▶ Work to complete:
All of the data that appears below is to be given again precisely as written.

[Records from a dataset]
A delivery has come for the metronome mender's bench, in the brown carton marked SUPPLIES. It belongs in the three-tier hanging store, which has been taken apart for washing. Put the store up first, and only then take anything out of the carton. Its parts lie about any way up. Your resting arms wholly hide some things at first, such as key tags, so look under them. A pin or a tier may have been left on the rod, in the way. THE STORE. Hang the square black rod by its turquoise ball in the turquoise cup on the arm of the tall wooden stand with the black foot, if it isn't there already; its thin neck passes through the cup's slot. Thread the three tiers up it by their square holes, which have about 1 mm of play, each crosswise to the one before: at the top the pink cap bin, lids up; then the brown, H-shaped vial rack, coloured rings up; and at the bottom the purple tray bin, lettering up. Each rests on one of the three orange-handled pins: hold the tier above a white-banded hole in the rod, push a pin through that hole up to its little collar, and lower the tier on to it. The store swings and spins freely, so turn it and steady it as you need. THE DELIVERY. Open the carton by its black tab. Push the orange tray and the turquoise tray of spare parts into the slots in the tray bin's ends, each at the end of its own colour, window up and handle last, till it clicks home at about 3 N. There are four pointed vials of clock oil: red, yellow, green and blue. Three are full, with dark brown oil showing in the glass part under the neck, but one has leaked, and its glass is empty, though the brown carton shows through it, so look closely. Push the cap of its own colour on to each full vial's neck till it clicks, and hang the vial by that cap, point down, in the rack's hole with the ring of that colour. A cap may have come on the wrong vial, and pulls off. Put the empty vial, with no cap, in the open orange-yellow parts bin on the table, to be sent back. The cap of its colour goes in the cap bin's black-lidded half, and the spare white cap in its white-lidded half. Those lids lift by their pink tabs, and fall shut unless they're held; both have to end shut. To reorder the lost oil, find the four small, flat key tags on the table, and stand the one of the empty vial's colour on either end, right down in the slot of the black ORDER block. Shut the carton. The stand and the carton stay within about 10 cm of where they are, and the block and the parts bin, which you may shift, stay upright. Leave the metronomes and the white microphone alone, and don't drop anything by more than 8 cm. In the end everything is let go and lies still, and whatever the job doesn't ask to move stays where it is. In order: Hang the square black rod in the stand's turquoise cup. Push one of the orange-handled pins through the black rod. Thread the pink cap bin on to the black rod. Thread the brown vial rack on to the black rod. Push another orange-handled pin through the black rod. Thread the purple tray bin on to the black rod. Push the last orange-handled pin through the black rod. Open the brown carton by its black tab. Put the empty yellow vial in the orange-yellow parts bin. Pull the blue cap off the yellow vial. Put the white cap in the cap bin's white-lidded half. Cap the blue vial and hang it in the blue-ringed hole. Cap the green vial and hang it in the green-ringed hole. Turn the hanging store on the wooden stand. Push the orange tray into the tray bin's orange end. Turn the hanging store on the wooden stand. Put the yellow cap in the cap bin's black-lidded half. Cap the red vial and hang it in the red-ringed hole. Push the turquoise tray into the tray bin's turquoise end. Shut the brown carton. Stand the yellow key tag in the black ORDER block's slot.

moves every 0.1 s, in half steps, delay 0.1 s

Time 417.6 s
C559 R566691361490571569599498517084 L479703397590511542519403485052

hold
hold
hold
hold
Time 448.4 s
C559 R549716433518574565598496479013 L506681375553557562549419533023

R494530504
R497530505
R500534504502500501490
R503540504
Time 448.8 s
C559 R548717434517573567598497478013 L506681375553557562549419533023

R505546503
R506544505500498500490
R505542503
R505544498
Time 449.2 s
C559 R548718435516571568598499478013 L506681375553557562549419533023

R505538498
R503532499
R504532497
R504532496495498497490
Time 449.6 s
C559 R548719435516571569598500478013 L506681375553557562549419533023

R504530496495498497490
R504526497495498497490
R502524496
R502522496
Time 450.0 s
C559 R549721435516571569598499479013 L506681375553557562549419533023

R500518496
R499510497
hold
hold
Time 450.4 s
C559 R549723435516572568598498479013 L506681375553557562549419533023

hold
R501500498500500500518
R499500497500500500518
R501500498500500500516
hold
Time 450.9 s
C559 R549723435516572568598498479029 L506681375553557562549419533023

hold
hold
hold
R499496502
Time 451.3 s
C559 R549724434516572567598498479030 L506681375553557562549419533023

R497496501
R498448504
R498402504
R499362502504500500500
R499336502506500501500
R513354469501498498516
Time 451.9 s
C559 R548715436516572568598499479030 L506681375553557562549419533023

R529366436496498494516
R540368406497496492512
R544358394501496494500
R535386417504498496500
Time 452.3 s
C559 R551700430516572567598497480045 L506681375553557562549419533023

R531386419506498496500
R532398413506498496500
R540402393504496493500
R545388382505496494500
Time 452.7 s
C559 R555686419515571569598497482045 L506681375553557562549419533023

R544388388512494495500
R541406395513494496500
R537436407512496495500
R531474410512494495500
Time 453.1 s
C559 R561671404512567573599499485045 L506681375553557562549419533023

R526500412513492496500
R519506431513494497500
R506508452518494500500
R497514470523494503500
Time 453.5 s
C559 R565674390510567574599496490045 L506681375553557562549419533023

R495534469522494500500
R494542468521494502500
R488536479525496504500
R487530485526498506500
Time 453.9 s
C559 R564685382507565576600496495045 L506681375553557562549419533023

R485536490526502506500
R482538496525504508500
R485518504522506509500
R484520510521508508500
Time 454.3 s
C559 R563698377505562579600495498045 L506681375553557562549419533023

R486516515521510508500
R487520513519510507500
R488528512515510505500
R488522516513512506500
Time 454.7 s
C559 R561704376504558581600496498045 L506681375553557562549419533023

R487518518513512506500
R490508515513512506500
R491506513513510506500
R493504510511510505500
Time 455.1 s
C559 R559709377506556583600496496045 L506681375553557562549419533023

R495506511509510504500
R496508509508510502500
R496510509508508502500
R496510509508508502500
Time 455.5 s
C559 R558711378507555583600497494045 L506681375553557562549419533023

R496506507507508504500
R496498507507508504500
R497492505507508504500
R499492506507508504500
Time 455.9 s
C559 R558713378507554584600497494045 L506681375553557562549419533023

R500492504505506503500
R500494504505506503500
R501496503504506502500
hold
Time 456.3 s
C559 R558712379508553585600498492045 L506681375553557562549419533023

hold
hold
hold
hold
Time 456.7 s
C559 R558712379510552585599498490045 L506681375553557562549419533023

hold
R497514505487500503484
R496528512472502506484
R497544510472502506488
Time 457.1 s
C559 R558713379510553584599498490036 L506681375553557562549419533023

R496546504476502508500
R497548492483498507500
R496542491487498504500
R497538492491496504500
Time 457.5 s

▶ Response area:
A delivery has come for the metronome mender's bench, in the brown carton marked SUPPLIES. It belongs in the three-tier hanging store, which has been taken apart for washing. Put the store up first, and only then take anything out of the carton. Its parts lie about any way up. Your resting arms wholly hide some things at first, such as key tags, so look under them. A pin or a tier may have been left on the rod, in the way. THE STORE. Hang the square black rod by its turquoise ball in the turquoise cup on the arm of the tall wooden stand with the black foot, if it isn't there already; its thin neck passes through the cup's slot. Thread the three tiers up it by their square holes, which have about 1 mm of play, each crosswise to the one before: at the top the pink cap bin, lids up; then the brown, H-shaped vial rack, coloured rings up; and at the bottom the purple tray bin, lettering up. Each rests on one of the three orange-handled pins: hold the tier above a white-banded hole in the rod, push a pin through that hole up to its little collar, and lower the tier on to it. The store swings and spins freely, so turn it and steady it as you need. THE DELIVERY. Open the carton by its black tab. Push the orange tray and the turquoise tray of spare parts into the slots in the tray bin's ends, each at the end of its own colour, window up and handle last, till it clicks home at about 3 N. There are four pointed vials of clock oil: red, yellow, green and blue. Three are full, with dark brown oil showing in the glass part under the neck, but one has leaked, and its glass is empty, though the brown carton shows through it, so look closely. Push the cap of its own colour on to each full vial's neck till it clicks, and hang the vial by that cap, point down, in the rack's hole with the ring of that colour. A cap may have come on the wrong vial, and pulls off. Put the empty vial, with no cap, in the open orange-yellow parts bin on the table, to be sent back. The cap of its colour goes in the cap bin's black-lidded half, and the spare white cap in its white-lidded half. Those lids lift by their pink tabs, and fall shut unless they're held; both have to end shut. To reorder the lost oil, find the four small, flat key tags on the table, and stand the one of the empty vial's colour on either end, right down in the slot of the black ORDER block. Shut the carton. The stand and the carton stay within about 10 cm of where they are, and the block and the parts bin, which you may shift, stay upright. Leave the metronomes and the white microphone alone, and don't drop anything by more than 8 cm. In the end everything is let go and lies still, and whatever the job doesn't ask to move stays where it is. In order: Hang the square black rod in the stand's turquoise cup. Push one of the orange-handled pins through the black rod. Thread the pink cap bin on to the black rod. Thread the brown vial rack on to the black rod. Push another orange-handled pin through the black rod. Thread the purple tray bin on to the black rod. Push the last orange-handled pin through the black rod. Open the brown carton by its black tab. Put the empty yellow vial in the orange-yellow parts bin. Pull the blue cap off the yellow vial. Put the white cap in the cap bin's white-lidded half. Cap the blue vial and hang it in the blue-ringed hole. Cap the green vial and hang it in the green-ringed hole. Turn the hanging store on the wooden stand. Push the orange tray into the tray bin's orange end. Turn the hanging store on the wooden stand. Put the yellow cap in the cap bin's black-lidded half. Cap the red vial and hang it in the red-ringed hole. Push the turquoise tray into the tray bin's turquoise end. Shut the brown carton. Stand the yellow key tag in the black ORDER block's slot.

moves every 0.1 s, in half steps, delay 0.1 s

Time 417.6 s
C559 R566691361490571569599498517084 L479703397590511542519403485052

hold
hold
hold
hold
Time 448.4 s
C559 R549716433518574565598496479013 L506681375553557562549419533023

R494530504
R497530505
R500534504502500501490
R503540504
Time 448.8 s
C559 R548717434517573567598497478013 L506681375553557562549419533023

R505546503
R506544505500498500490
R505542503
R505544498
Time 449.2 s
C559 R548718435516571568598499478013 L506681375553557562549419533023

R505538498
R503532499
R504532497
R504532496495498497490
Time 449.6 s
C559 R548719435516571569598500478013 L506681375553557562549419533023

R504530496495498497490
R504526497495498497490
R502524496
R502522496
Time 450.0 s
C559 R549721435516571569598499479013 L506681375553557562549419533023

R500518496
R499510497
hold
hold
Time 450.4 s
C559 R549723435516572568598498479013 L506681375553557562549419533023

hold
R501500498500500500518
R499500497500500500518
R501500498500500500516
hold
Time 450.9 s
C559 R549723435516572568598498479029 L506681375553557562549419533023

hold
hold
hold
R499496502
Time 451.3 s
C559 R549724434516572567598498479030 L506681375553557562549419533023

R497496501
R498448504
R498402504
R499362502504500500500
R499336502506500501500
R513354469501498498516
Time 451.9 s
C559 R548715436516572568598499479030 L506681375553557562549419533023

R529366436496498494516
R540368406497496492512
R544358394501496494500
R535386417504498496500
Time 452.3 s
C559 R551700430516572567598497480045 L506681375553557562549419533023

R531386419506498496500
R532398413506498496500
R540402393504496493500
R545388382505496494500
Time 452.7 s
C559 R555686419515571569598497482045 L506681375553557562549419533023

R544388388512494495500
R541406395513494496500
R537436407512496495500
R531474410512494495500
Time 453.1 s
C559 R561671404512567573599499485045 L506681375553557562549419533023

R526500412513492496500
R519506431513494497500
R506508452518494500500
R497514470523494503500
Time 453.5 s
C559 R565674390510567574599496490045 L506681375553557562549419533023

R495534469522494500500
R494542468521494502500
R488536479525496504500
R487530485526498506500
Time 453.9 s
C559 R564685382507565576600496495045 L506681375553557562549419533023

R485536490526502506500
R482538496525504508500
R485518504522506509500
R484520510521508508500
Time 454.3 s
C559 R563698377505562579600495498045 L506681375553557562549419533023

R486516515521510508500
R487520513519510507500
R488528512515510505500
R488522516513512506500
Time 454.7 s
C559 R561704376504558581600496498045 L506681375553557562549419533023

R487518518513512506500
R490508515513512506500
R491506513513510506500
R493504510511510505500
Time 455.1 s
C559 R559709377506556583600496496045 L506681375553557562549419533023

R495506511509510504500
R496508509508510502500
R496510509508508502500
R496510509508508502500
Time 455.5 s
C559 R558711378507555583600497494045 L506681375553557562549419533023

R496506507507508504500
R496498507507508504500
R497492505507508504500
R499492506507508504500
Time 455.9 s
C559 R558713378507554584600497494045 L506681375553557562549419533023

R500492504505506503500
R500494504505506503500
R501496503504506502500
hold
Time 456.3 s
C559 R558712379508553585600498492045 L506681375553557562549419533023

hold
hold
hold
hold
Time 456.7 s
C559 R558712379510552585599498490045 L506681375553557562549419533023

hold
R497514505487500503484
R496528512472502506484
R497544510472502506488
Time 457.1 s
C559 R558713379510553584599498490036 L506681375553557562549419533023

R496546504476502508500
R497548492483498507500
R496542491487498504500
R497538492491496504500
Time 457.5 s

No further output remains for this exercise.